Advertencias

  • No te acerques a los caimanes bebés en la naturaleza. Las madres se quedarán con sus crías hasta dos años, así que un caimán madre podría estar cerca y pensar que estás amenazando a sus crías. En este caso, ella te atacará.

Puntas

  • Mantén a las mascotas y cualquier otro tipo de comida lejos de tu cría y tu caimán joven. Los caimanes no son demasiado particulares sobre lo que comen y comerán lo que tengan a mano.
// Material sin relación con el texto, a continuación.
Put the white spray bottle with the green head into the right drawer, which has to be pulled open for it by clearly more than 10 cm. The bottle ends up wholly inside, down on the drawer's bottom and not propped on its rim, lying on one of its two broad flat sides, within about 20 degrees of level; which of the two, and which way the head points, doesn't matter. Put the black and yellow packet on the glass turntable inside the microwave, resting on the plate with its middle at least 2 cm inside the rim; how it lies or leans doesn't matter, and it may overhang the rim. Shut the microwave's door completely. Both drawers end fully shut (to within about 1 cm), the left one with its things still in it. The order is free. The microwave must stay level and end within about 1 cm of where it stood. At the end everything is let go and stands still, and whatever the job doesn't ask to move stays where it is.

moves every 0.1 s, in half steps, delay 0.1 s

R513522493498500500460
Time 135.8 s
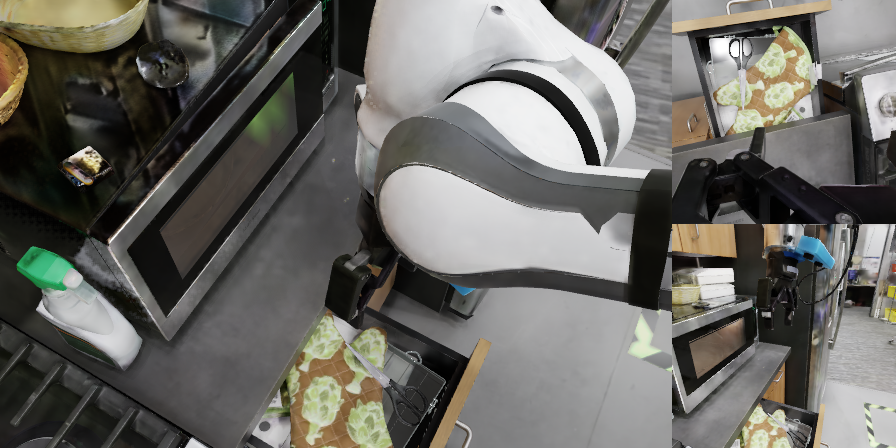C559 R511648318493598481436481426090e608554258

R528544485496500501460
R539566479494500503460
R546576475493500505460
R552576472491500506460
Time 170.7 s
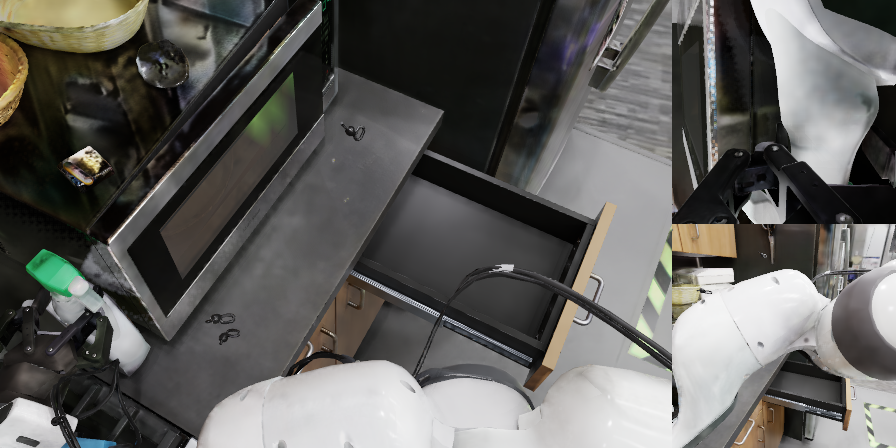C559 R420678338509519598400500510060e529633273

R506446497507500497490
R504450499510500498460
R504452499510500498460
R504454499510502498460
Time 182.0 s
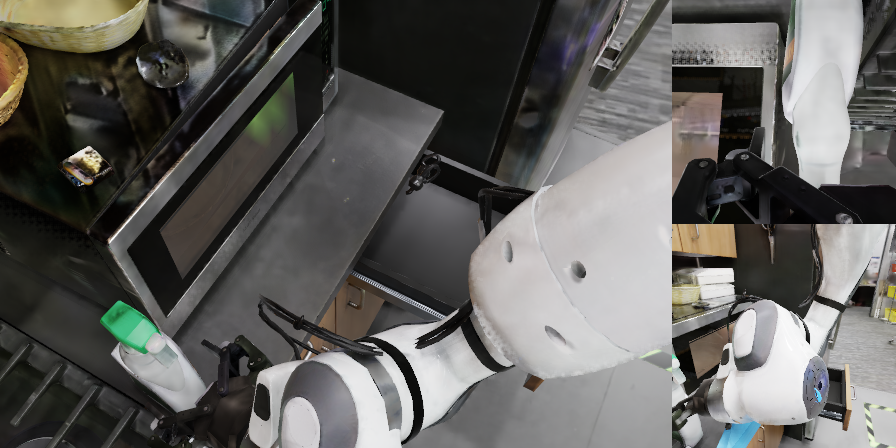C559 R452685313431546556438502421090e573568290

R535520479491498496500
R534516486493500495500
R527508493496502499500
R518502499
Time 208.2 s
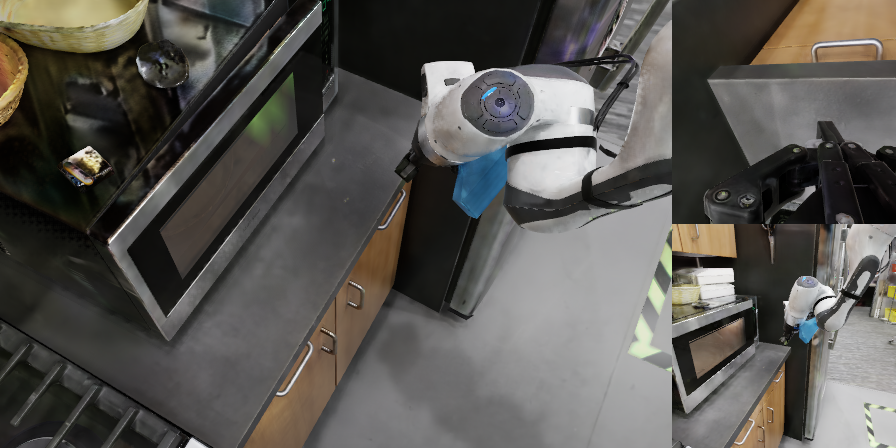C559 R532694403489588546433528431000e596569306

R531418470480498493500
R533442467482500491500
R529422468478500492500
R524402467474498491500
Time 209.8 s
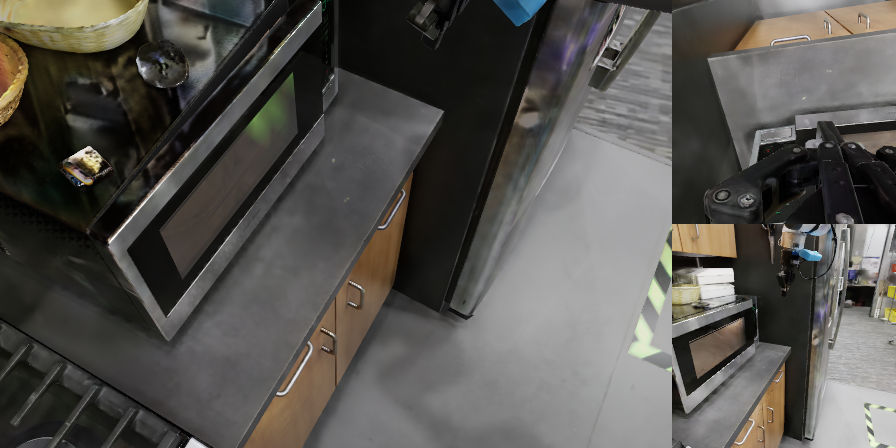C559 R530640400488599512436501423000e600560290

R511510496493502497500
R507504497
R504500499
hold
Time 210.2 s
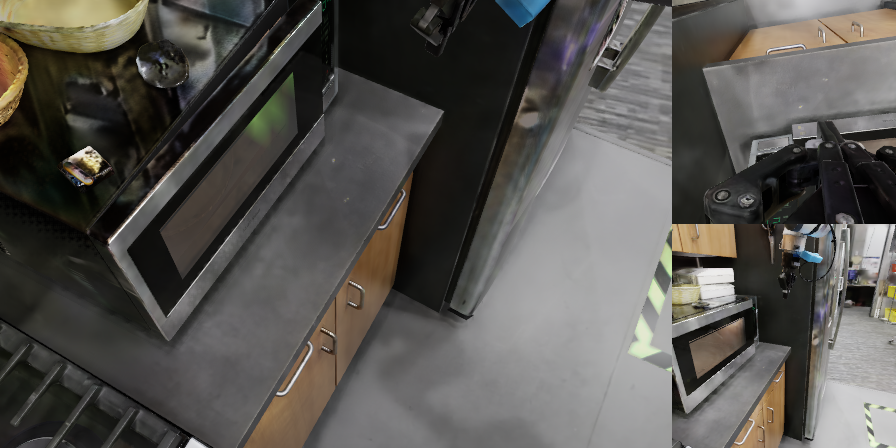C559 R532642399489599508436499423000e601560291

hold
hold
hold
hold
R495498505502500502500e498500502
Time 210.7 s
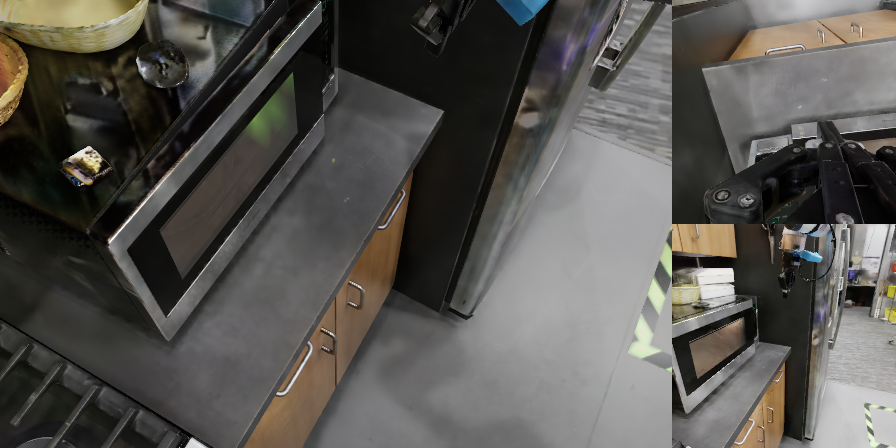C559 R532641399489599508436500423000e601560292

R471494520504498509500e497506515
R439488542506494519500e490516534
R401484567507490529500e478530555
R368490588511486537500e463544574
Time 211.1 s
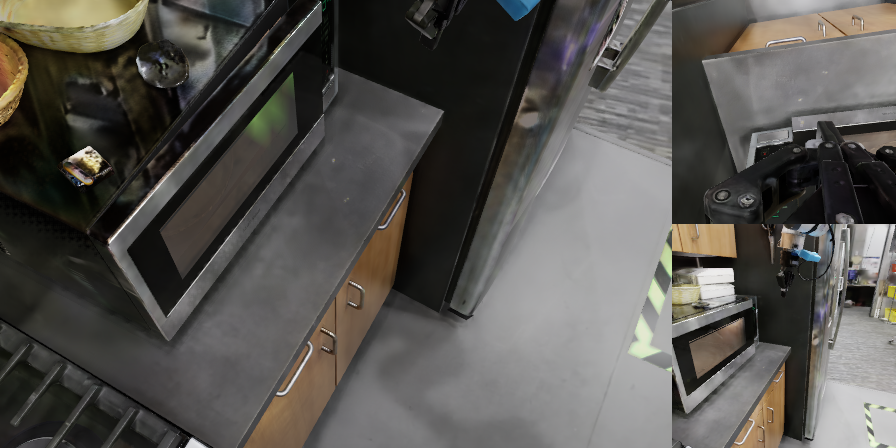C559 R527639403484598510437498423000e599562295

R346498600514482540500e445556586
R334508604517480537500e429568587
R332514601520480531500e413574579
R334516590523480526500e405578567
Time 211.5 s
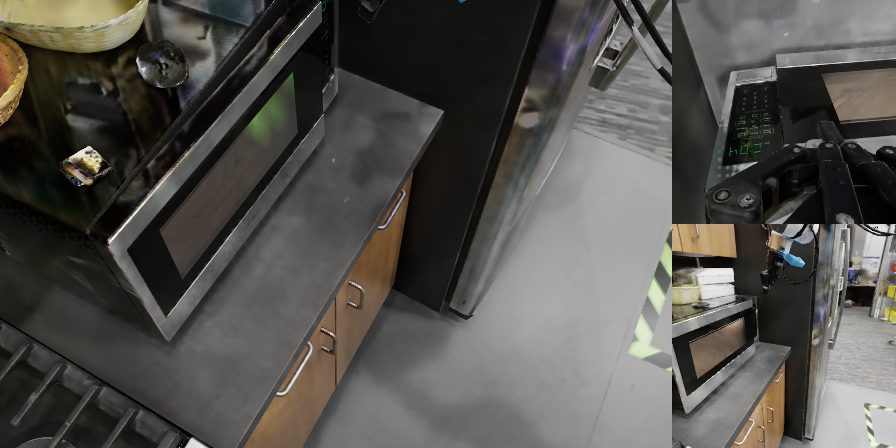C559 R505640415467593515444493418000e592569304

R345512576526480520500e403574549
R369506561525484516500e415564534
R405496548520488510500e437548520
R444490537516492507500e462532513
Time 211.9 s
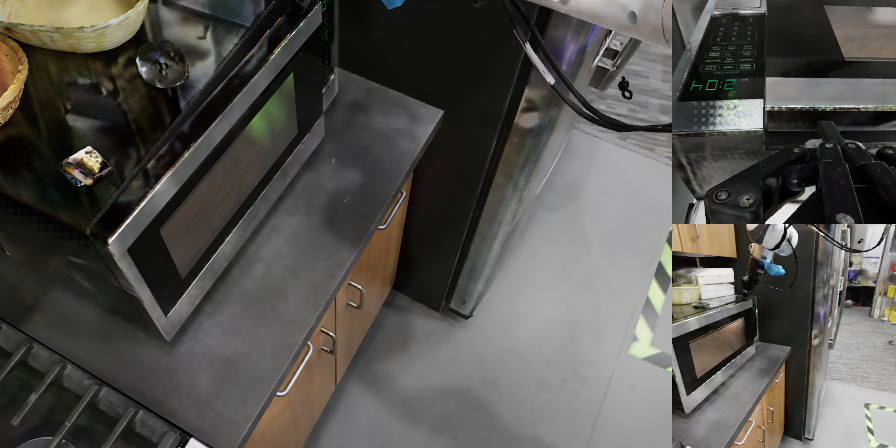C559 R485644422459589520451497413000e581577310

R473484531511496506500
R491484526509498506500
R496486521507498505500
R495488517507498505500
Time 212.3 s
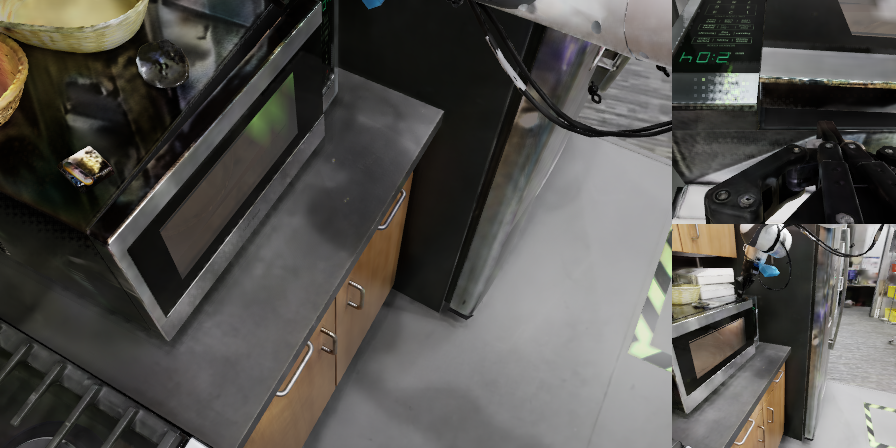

No ponga piedritas en el recinto de su cría; use sólo rocas naturales más grandes que hayan sido esterilizadas por ebullición. Su bebé caimán probablemente comerá algo y podría alojarse en su sistema digestivo, lo que podría resultar en enfermedad o muerte. No se recomienda alimentar a un bebé caimán en la naturaleza.

El cuidado de los caimanes bebés, o crías, requiere un conocimiento especial, y debe considerar cuidadosamente lo que le pasará a su mascota una vez que alcance un tamaño inmanejable. Debido a que los caimanes crecen alrededor de un pie al año hasta que llegan a la madurez, no pasará mucho tiempo hasta que tenga una mascota que sea capaz de hacer un daño significativo a usted, su familia y su hogar. Es ilegal tener caimanes como mascotas en muchos estados, y muchos de aquellos donde es legal requieren que usted tenga los permisos o licencias apropiadas. Usted puede alimentar con éxito a su bebé caimán usando el sentido común y siguiendo algunas pautas importantes.

Elija alimentos como peces pequeños, insectos, langostas, ratones pequeños y ranas. Los caimanes comen alimentos enteros en la naturaleza, así que no alimente a su cría con una dieta constante de trozos de carne. Necesitan el calcio y otros nutrientes que se encuentran en la comida entera.

como alimentar a los bebes de caiman

Utiliza comida no congelada, cruda y preferiblemente viva para alimentar a tu cría o joven caimán. Tienen un sistema digestivo sensible y no pueden manejar alimentos cocinados o congelados. Descongele cualquier alimento congelado o parcialmente congelado antes de alimentar a la cría.

Alimenta a tu cría cada dos días; a los jóvenes cada tres o cuatro días. Los caimanes comerán tanto y tan a menudo como les dejes, así que mantén un horario estricto. La sobrealimentación llevará a la gota.

Utiliza un utensilio para alimentar a tu cría para que tanto tú como el bebé se acostumbren a no asociar tus manos con la comida. Esto ayudará a prevenir la confusión, que podría ser mortal más adelante.

Establezca una rutina y un horario de alimentación. Alimente a su cría a la misma hora del día, usando el mismo método y en el mismo lugar. Aunque no puedes “entrenar” a un caimán, puedes mantenerlo calmado haciendo que las cosas sean predecibles.